Damit kann die Privatisierung des einstigen Berliner Stromversorgers Bewag, die Ende der neunziger Jahre von einer aus CDU und SPD bestehenden Senatskoalition vollzogen wurde (970501), wenigstens soweit wieder rückgängig gemacht werden, wie dies im Rahmen des neoliberalisierten Strommarktes möglich ist. Bei der fast gleichzeitig erfolgten Privatisierung der Berliner Gaswerke AG – Gasag (980209) gelang dies dagegen bisher noch nicht. Vor kurzem wurde der Senat sogar vom Bundesgerichtshof verurteilt, die Konzession für das Gasnetz erneut der Gasag statt der landeseigenen Berlin Energie GmbH zu übertragen (210303).
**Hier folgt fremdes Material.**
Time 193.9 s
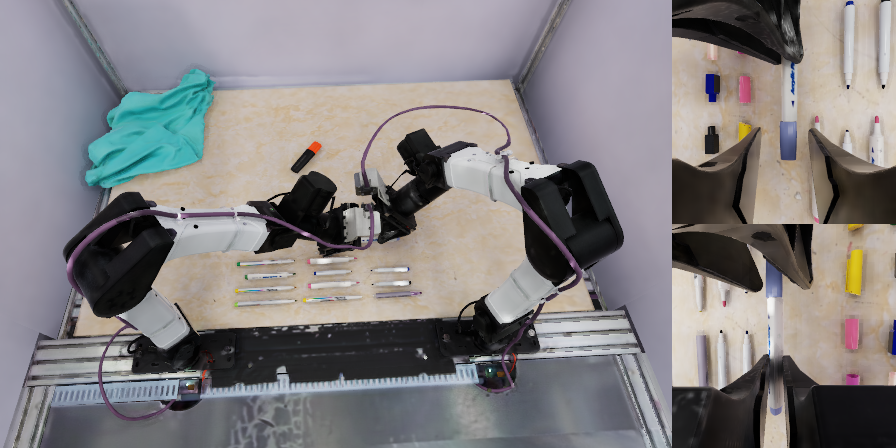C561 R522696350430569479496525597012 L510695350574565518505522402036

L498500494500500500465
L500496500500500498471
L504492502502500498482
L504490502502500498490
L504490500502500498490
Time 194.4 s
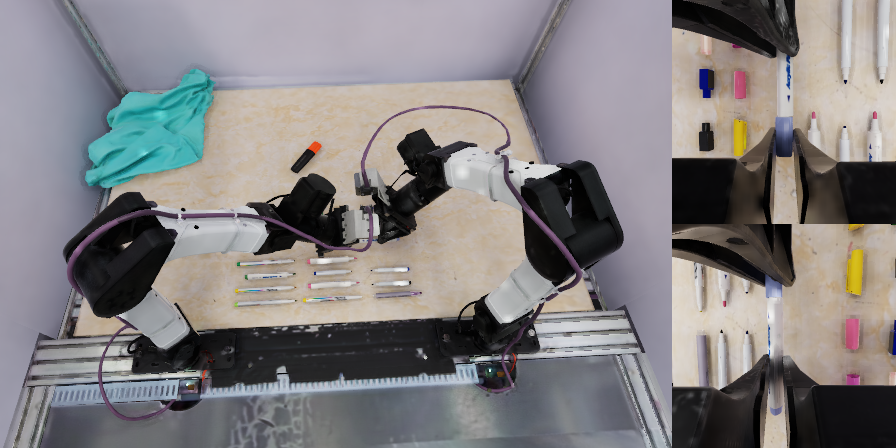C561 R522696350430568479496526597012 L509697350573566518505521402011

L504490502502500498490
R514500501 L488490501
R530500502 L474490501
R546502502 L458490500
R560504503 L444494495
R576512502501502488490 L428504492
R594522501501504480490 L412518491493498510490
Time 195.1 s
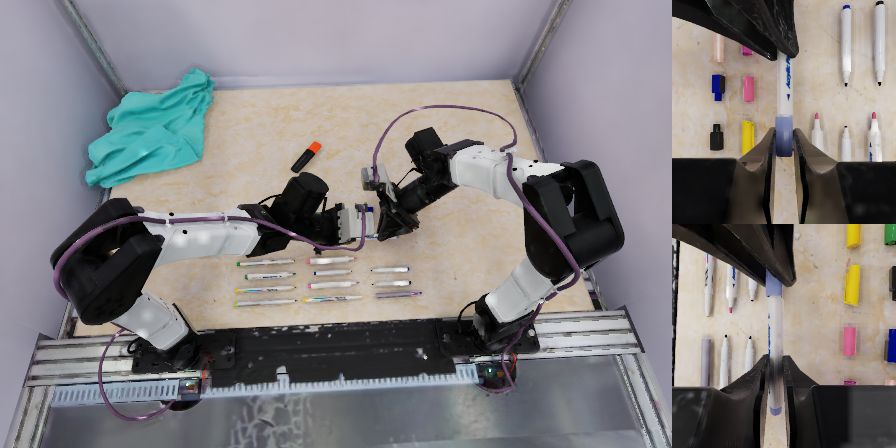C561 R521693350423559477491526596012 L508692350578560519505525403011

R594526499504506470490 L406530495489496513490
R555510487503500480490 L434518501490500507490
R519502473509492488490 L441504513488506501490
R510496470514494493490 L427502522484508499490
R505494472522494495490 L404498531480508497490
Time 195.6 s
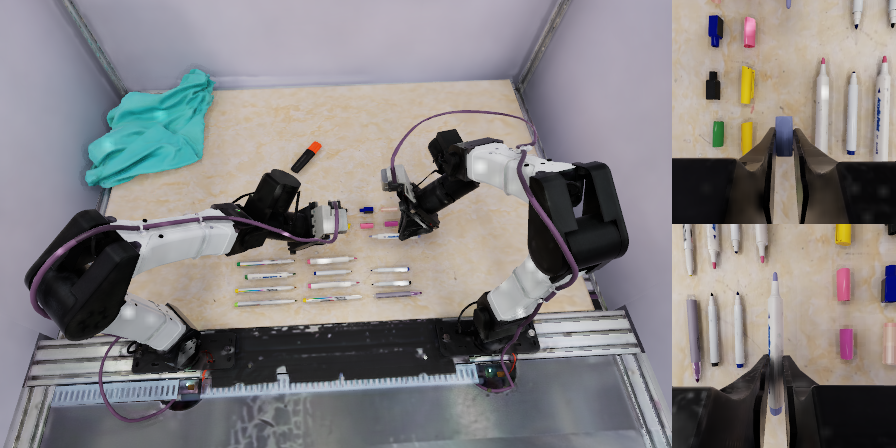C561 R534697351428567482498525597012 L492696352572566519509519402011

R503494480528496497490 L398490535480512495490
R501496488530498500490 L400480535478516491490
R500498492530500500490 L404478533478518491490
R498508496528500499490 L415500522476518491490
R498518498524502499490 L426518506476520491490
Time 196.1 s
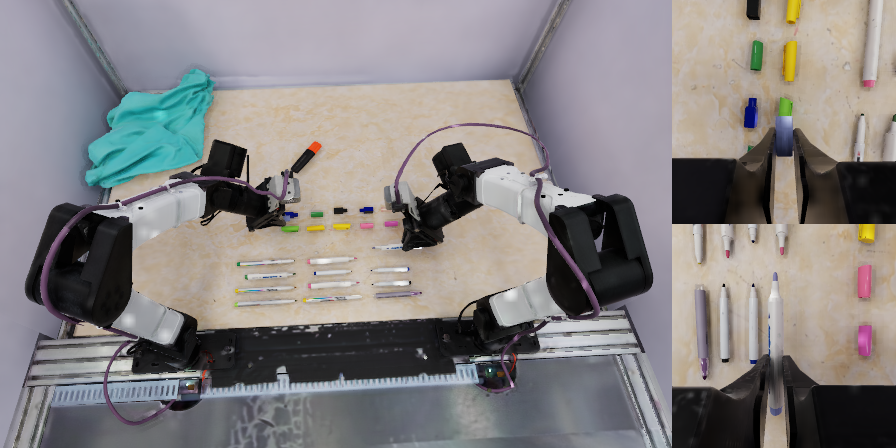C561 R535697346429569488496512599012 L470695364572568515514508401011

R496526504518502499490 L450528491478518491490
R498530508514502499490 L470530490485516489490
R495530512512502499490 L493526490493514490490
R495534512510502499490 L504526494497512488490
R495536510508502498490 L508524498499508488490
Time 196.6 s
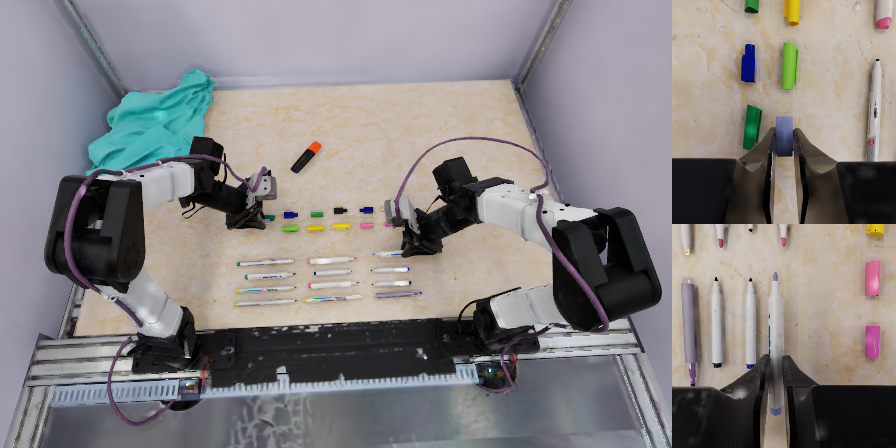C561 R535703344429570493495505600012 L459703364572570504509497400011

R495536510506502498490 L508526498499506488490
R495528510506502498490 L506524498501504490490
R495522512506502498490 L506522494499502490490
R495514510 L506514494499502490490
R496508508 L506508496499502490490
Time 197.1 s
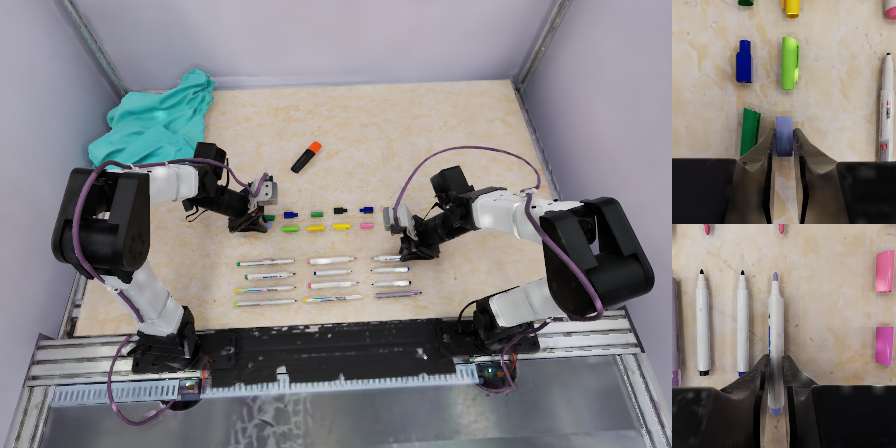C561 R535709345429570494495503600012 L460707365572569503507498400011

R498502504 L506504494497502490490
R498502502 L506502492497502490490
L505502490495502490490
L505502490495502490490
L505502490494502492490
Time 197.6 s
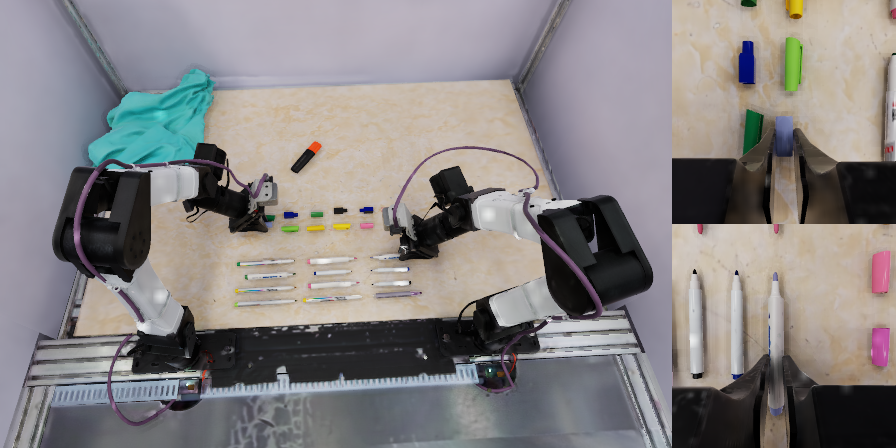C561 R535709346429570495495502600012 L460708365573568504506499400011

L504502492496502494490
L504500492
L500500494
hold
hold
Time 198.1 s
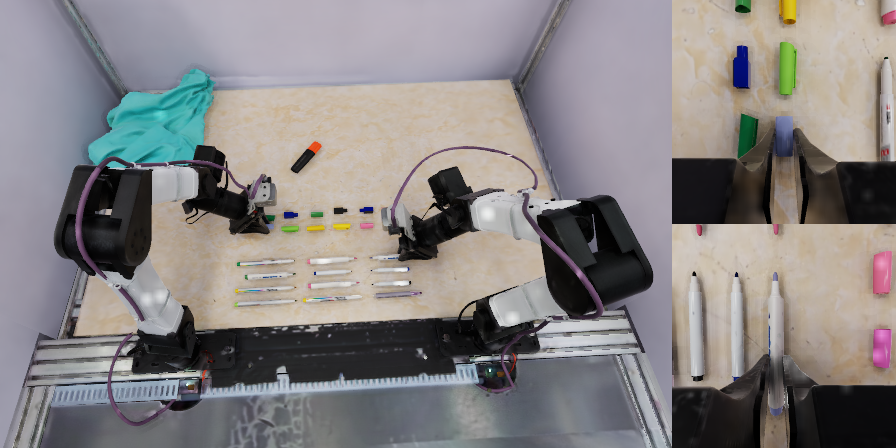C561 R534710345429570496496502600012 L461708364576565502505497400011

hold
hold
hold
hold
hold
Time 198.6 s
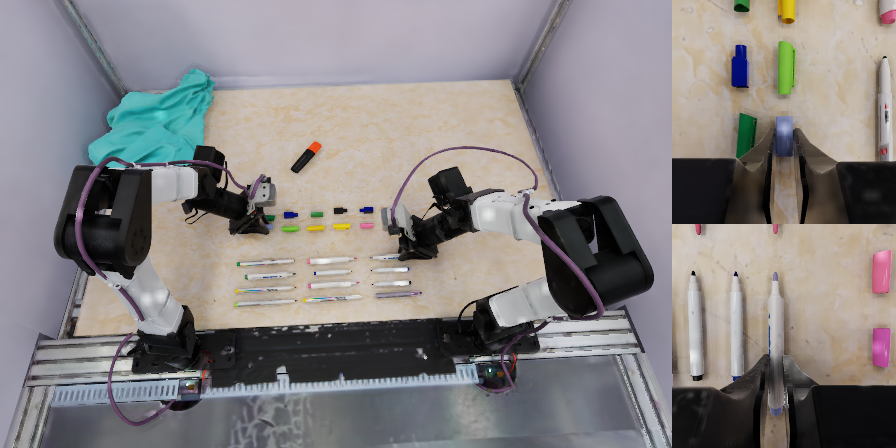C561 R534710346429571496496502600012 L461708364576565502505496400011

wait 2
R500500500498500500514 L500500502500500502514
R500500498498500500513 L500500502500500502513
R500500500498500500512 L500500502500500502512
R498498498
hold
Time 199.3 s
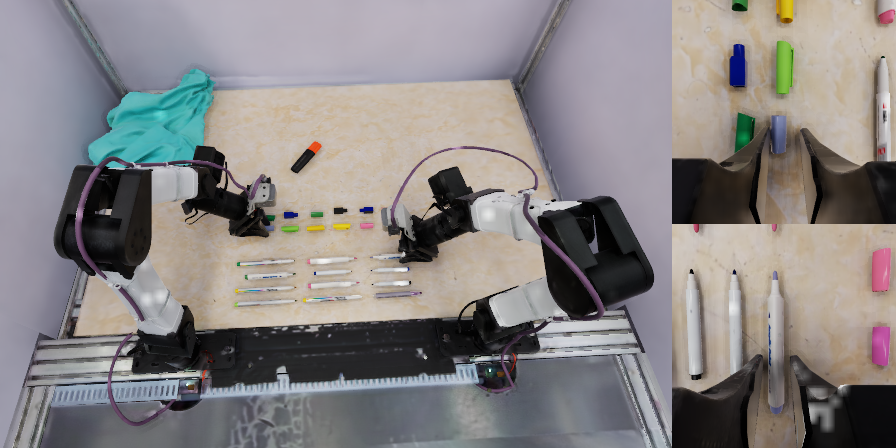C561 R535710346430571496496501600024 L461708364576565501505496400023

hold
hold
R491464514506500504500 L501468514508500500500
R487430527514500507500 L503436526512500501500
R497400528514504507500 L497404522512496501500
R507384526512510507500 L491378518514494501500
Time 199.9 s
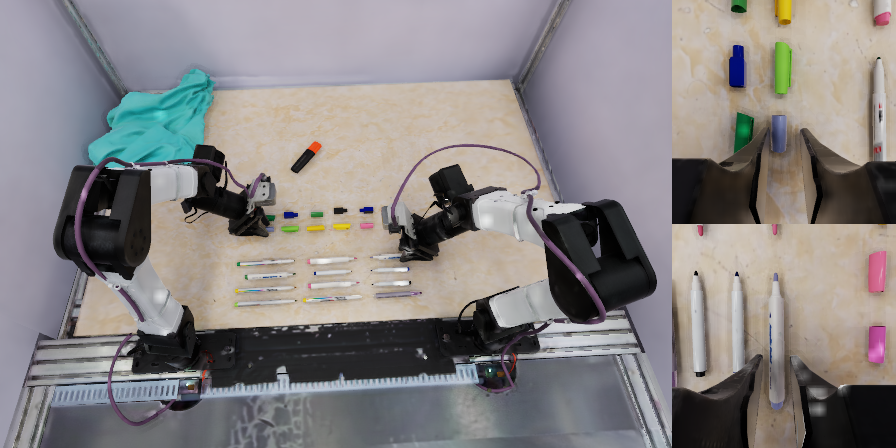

Indessen will die rot-grün-rote Koalition auch hier nicht lockerlassen. Finanzsenator Matthias Kollatz (SPD) lud nach dem BGH-Urteil die Gasag-Aktionäre E.ON, Vattenfall und Engie zu einem Gespräch ein. Zugleich kündigte er ein neues Konzessionsverfahren für das Gasnetz an. Im Unterschied zu früher scheinen die drei Gasag-Aktionäre einen Verkauf des Unternehmens nicht mehr grundsätzlich abzulehnen. Allerdings dürfte es für den Senat schwierig sein, noch in der laufenden Legislaturperiode eine Lösung herbeizuführen: Am 26. September – gleichzeitig mit der Bundestagswahl – wird in Berlin das Abgeordnetenhaus neu gewählt.